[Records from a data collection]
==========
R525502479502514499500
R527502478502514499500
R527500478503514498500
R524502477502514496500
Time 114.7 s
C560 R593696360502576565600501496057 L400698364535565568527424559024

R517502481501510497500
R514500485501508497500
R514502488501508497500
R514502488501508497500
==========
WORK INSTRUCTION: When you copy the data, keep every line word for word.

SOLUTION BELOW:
R525502479502514499500
R527502478502514499500
R527500478503514498500
R524502477502514496500
Time 114.7 s
C560 R593696360502576565600501496057 L400698364535565568527424559024

R517502481501510497500
R514500485501508497500
R514502488501508497500
R514502488501508497500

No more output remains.